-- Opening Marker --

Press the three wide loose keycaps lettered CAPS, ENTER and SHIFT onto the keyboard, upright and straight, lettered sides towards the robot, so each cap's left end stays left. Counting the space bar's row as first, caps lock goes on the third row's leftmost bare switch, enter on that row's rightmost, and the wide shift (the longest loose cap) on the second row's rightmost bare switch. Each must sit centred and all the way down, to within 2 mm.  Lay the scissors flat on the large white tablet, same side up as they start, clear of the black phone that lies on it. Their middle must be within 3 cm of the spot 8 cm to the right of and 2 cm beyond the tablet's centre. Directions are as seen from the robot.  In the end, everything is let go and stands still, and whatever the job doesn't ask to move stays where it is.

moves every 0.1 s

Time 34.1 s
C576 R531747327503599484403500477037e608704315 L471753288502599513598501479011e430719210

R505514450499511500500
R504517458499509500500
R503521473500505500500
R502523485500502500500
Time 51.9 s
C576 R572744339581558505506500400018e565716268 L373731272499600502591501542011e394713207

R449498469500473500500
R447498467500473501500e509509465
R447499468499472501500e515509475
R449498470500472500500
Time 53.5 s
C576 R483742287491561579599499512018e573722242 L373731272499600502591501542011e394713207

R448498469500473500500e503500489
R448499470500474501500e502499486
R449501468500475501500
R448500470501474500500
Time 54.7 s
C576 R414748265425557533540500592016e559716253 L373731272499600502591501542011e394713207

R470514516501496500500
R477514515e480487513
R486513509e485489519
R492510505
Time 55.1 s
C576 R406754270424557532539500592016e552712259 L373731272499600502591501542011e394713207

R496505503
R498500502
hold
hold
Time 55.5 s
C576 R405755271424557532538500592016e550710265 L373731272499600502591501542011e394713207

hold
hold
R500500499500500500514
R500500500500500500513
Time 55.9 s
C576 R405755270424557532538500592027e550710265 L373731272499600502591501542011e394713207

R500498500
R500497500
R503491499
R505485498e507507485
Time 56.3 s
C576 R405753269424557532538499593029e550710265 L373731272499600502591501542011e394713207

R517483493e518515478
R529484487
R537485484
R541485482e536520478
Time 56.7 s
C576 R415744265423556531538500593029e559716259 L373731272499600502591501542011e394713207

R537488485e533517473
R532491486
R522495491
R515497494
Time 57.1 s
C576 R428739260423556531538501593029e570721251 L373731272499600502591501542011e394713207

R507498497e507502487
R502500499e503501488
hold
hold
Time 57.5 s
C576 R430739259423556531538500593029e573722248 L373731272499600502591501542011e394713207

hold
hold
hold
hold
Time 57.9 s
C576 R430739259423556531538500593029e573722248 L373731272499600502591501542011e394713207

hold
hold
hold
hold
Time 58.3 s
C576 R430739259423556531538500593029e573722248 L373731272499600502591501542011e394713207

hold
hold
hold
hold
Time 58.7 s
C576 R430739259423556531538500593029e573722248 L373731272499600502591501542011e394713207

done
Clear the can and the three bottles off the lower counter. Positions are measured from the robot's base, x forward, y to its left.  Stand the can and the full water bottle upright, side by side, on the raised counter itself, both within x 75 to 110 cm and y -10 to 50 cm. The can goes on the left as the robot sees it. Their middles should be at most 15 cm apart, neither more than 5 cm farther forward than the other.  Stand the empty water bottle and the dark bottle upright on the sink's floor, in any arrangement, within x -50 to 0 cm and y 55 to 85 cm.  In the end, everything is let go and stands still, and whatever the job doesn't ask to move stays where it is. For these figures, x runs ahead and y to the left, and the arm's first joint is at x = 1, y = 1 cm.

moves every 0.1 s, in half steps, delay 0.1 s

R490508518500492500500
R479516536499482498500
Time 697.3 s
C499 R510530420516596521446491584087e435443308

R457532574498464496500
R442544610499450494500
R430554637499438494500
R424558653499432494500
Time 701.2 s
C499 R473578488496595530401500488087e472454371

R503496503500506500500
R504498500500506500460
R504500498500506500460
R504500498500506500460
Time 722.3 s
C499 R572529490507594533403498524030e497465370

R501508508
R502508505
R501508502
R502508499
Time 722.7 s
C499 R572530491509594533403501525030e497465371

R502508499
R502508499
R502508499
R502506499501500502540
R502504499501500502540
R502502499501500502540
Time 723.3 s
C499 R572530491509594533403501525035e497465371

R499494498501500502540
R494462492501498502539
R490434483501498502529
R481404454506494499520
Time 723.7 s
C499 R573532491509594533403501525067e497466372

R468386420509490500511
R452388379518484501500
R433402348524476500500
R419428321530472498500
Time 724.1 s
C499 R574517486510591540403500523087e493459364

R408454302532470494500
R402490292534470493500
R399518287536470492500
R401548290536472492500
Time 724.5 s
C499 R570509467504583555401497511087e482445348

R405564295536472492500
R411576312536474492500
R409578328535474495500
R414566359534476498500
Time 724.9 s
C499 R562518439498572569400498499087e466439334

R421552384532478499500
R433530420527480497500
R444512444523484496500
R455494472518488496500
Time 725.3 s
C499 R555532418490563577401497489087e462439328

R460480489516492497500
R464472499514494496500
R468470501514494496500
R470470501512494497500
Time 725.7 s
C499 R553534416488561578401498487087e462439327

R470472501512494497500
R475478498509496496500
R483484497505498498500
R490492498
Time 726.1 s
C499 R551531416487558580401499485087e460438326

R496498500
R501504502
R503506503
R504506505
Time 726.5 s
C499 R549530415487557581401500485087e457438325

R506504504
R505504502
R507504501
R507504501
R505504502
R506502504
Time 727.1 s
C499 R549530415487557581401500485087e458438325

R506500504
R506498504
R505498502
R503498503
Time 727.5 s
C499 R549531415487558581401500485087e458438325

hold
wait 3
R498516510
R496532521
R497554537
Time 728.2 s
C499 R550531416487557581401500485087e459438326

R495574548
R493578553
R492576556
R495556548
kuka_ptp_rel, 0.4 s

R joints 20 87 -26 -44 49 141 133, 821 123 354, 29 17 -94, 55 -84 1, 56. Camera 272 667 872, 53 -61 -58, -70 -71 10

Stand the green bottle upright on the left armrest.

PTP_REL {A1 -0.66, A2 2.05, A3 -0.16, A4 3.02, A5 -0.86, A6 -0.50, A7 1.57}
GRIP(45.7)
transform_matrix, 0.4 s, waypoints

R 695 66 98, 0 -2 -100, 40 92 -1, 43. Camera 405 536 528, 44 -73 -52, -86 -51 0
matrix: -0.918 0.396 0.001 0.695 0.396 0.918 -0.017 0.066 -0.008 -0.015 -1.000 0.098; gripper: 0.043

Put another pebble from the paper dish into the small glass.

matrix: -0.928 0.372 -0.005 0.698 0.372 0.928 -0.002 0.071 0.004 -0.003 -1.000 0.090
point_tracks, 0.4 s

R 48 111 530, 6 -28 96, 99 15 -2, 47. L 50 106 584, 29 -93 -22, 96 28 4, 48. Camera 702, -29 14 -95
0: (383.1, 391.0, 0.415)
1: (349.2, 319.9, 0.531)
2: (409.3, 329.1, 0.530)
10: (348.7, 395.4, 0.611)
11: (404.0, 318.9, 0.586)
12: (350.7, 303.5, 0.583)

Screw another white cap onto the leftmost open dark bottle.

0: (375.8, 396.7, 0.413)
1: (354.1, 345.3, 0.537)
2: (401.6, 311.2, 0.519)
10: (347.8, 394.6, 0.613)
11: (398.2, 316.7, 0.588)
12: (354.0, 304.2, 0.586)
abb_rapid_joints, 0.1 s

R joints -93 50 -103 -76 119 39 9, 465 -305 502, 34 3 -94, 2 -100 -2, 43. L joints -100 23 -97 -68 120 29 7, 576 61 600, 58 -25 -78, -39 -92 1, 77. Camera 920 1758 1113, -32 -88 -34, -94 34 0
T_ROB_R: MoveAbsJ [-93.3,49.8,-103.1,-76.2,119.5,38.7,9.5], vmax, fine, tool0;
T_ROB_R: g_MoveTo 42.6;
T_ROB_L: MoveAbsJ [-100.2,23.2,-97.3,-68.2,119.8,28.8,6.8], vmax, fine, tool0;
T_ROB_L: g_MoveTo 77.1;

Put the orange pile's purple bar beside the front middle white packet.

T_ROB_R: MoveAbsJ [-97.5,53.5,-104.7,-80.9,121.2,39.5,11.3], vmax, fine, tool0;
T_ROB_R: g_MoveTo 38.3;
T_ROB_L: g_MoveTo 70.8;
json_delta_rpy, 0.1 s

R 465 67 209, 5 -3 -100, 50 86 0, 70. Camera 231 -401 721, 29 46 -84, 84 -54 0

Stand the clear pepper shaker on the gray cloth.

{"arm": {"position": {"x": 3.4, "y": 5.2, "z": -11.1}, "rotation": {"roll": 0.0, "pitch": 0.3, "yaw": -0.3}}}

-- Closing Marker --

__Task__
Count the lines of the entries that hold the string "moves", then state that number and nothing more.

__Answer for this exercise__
2